A preliminary court hearing in the Netherlands has ruled that the Non-Seafarers’ Work Clause, the so-called Dockers’ Clause of a collective bargaining agreement (CBA) that came into force on 1 January, should be set aside during the current pandemic. The Dockers’ Clause was amended in February 2018 as part of an agreement between the International Transport Workers’ Federation (ITF) and the international maritime employers that make up the joint negotiating group.
Trade unions in the UK are appealing the preliminary ruling in a Dutch court that could result in a jointly negotiated agreement on who carries out cargo handling and lashing operations between shipping lines and maritime unions ruled as unlawful. Safety concerns over crew lashing incidents are a key consideration in the appeal.
The Dockers’ Clause states that neither seafarers or anyone else on board can carry out cargo-handling services in a port, terminal, or on board a vessel if an ITF-affiliated dockworker is available. If the number of dockworkers is insufficient on board, the crew may carry out the work if there is a prior agreement in place.
An ITF statement to SAS said, “We will be making our case in the courts.”
Unions took court action after a number of feeder operators and ship managers refused to comply with a negotiated CBA; however, the court ruled that there was an issue with the “reasonableness and fairness” in the negotiation of the Dockers’ Clause.
Shipping lines often use crew, sometimes on moving vessels, to handle lashing operations on board vessels.

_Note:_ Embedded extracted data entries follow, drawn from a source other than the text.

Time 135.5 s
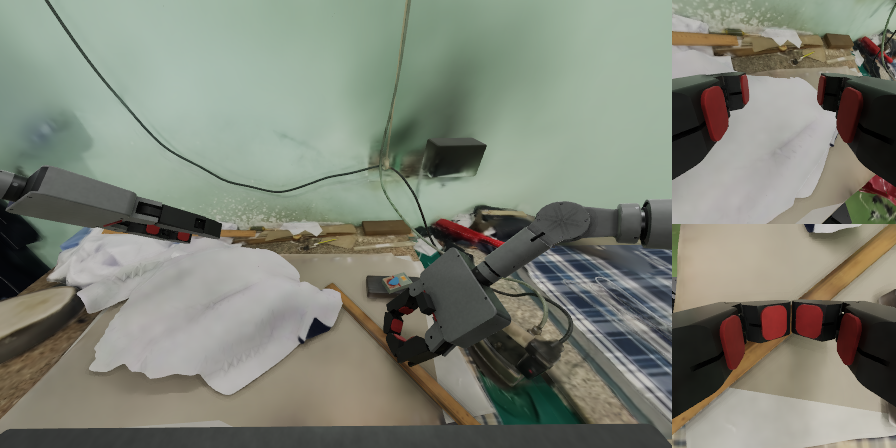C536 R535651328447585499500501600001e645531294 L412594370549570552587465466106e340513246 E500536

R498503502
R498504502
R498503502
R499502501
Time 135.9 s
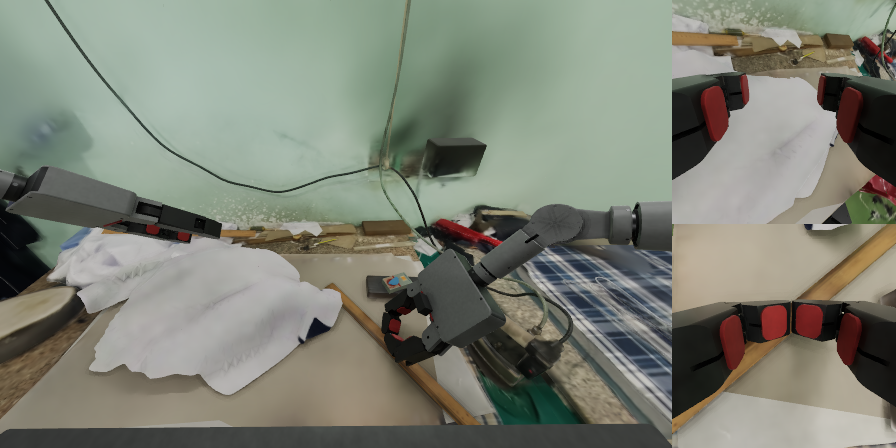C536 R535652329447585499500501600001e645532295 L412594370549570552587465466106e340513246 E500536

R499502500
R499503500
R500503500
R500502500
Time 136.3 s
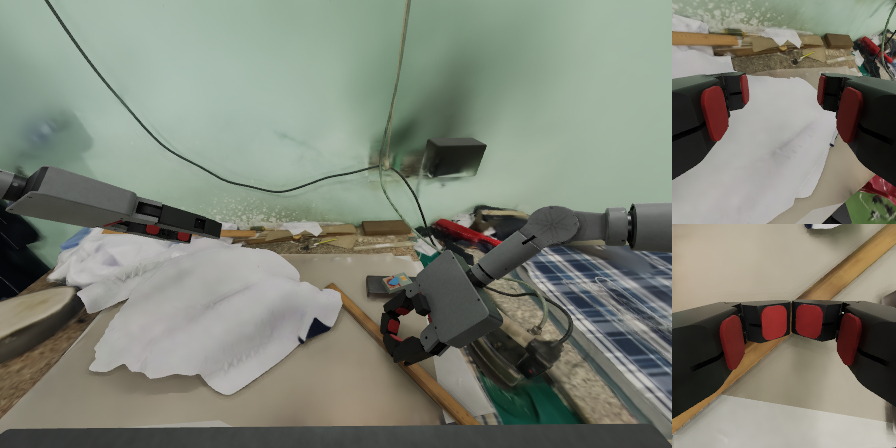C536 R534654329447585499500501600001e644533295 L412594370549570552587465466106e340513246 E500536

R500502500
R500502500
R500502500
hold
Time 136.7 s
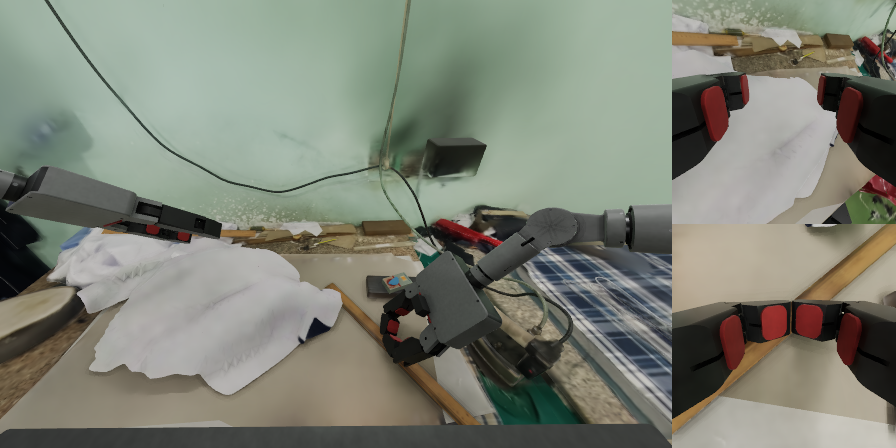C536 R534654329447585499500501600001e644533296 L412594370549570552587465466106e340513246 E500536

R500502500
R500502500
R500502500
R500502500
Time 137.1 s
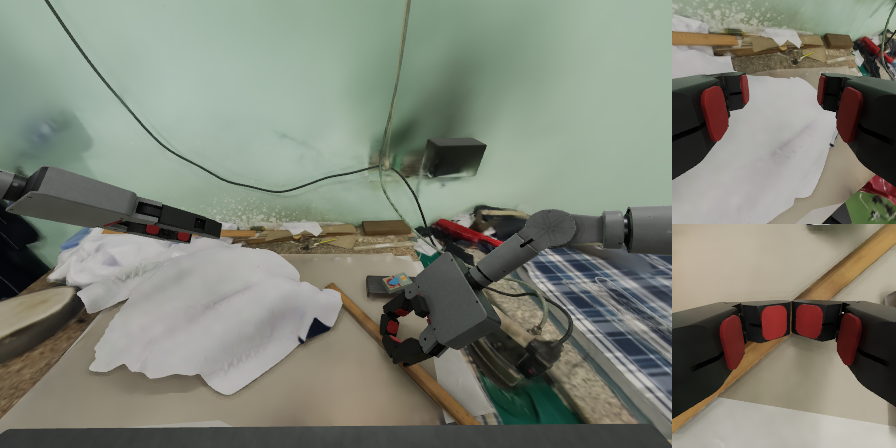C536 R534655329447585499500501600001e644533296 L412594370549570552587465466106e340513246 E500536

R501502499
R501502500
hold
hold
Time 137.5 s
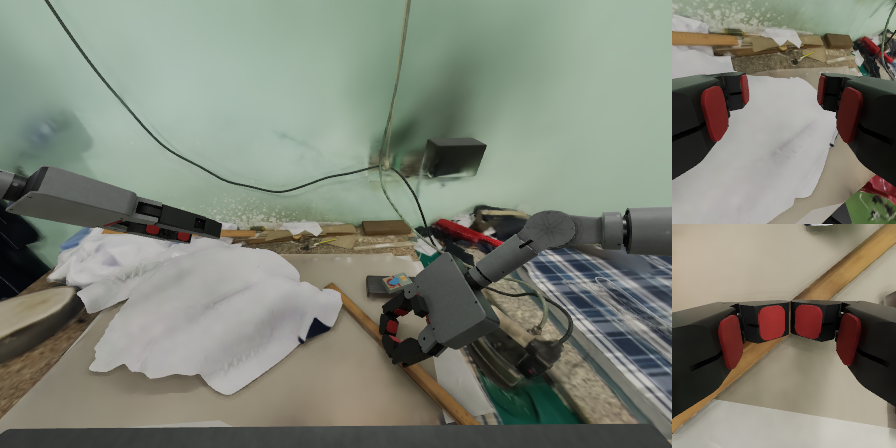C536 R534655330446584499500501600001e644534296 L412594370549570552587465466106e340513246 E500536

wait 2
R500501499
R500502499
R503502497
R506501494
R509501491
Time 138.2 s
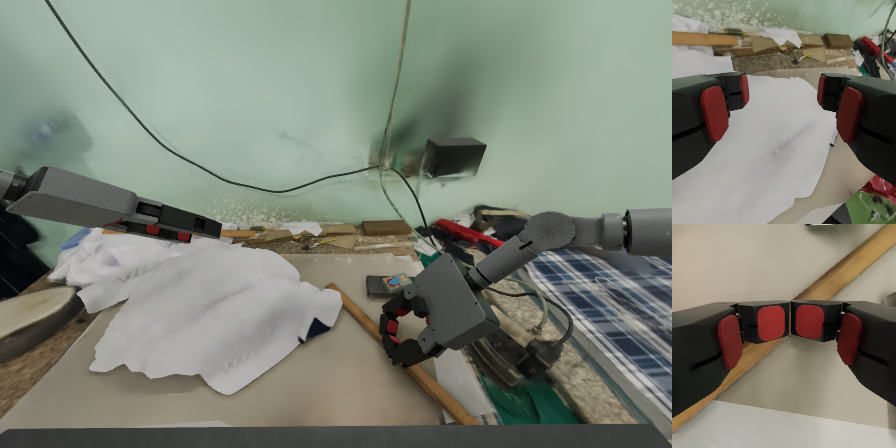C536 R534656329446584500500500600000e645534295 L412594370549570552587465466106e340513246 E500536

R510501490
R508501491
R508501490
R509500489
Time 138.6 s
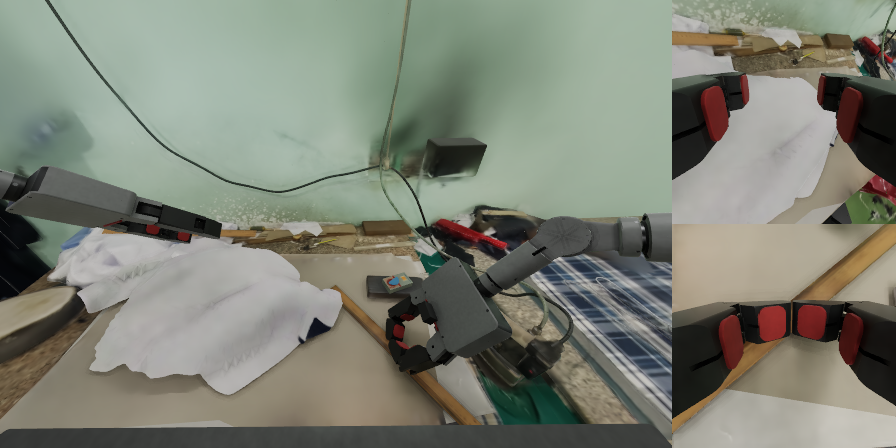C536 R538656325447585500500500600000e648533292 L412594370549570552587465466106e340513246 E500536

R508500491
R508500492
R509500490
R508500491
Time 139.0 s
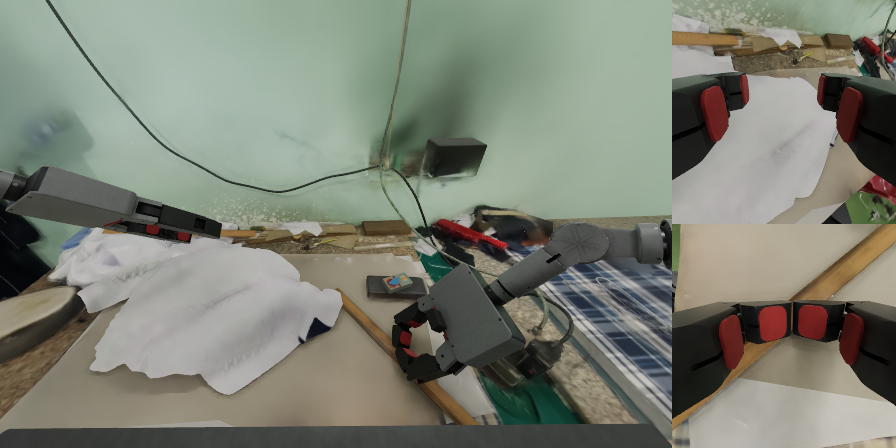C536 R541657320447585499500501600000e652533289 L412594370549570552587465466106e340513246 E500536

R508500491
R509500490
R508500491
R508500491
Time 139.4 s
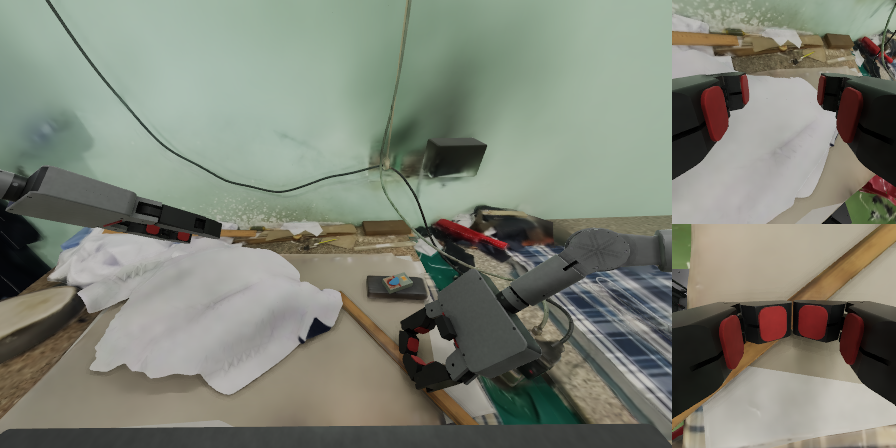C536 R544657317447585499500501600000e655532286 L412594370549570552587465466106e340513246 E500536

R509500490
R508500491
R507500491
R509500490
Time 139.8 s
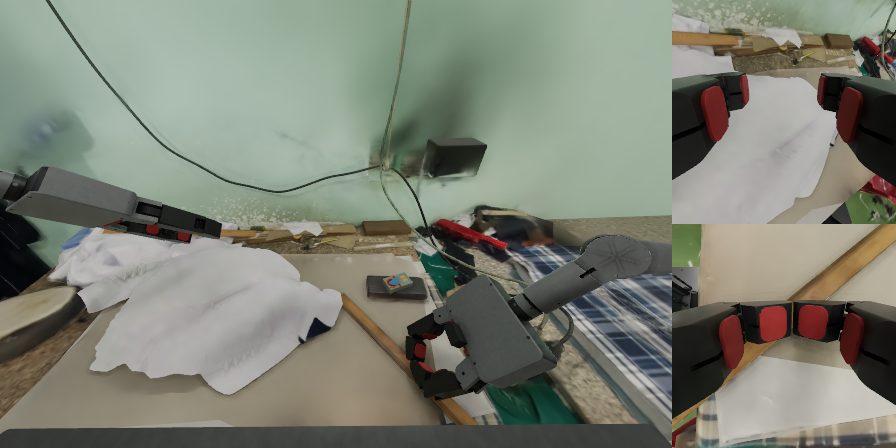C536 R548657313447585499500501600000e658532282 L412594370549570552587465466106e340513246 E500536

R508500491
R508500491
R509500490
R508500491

Unions claimed the practice is dangerous and that there have been casualties as crew are not trained in lashing work.
In a preliminary hearing, the court decided that the safety issue was not conclusive and that the current pandemic made it difficult for employers to comply with the Dockers’ Clause.
The hearing took place on 6 August, but the ruling was released on 27 August, with the judge saying that compliance with the Dockers’ Clause during the current pandemic is “onerous” for ship managers and operators, and therefore, “the interests of the shipowner and the crew in the context of [public] health outweigh the importance of claimants in the present observant [sic] of the Non-Seafarers’ Work Clause”.
Furthermore, the court decided that the Dockers’ Clause may be considered anti-competitive, in the sense that it contravenes EU competition law, preventing free competition for lashing work. A further hearing on 6 October will be heard in the future to determine a final ruling on the case.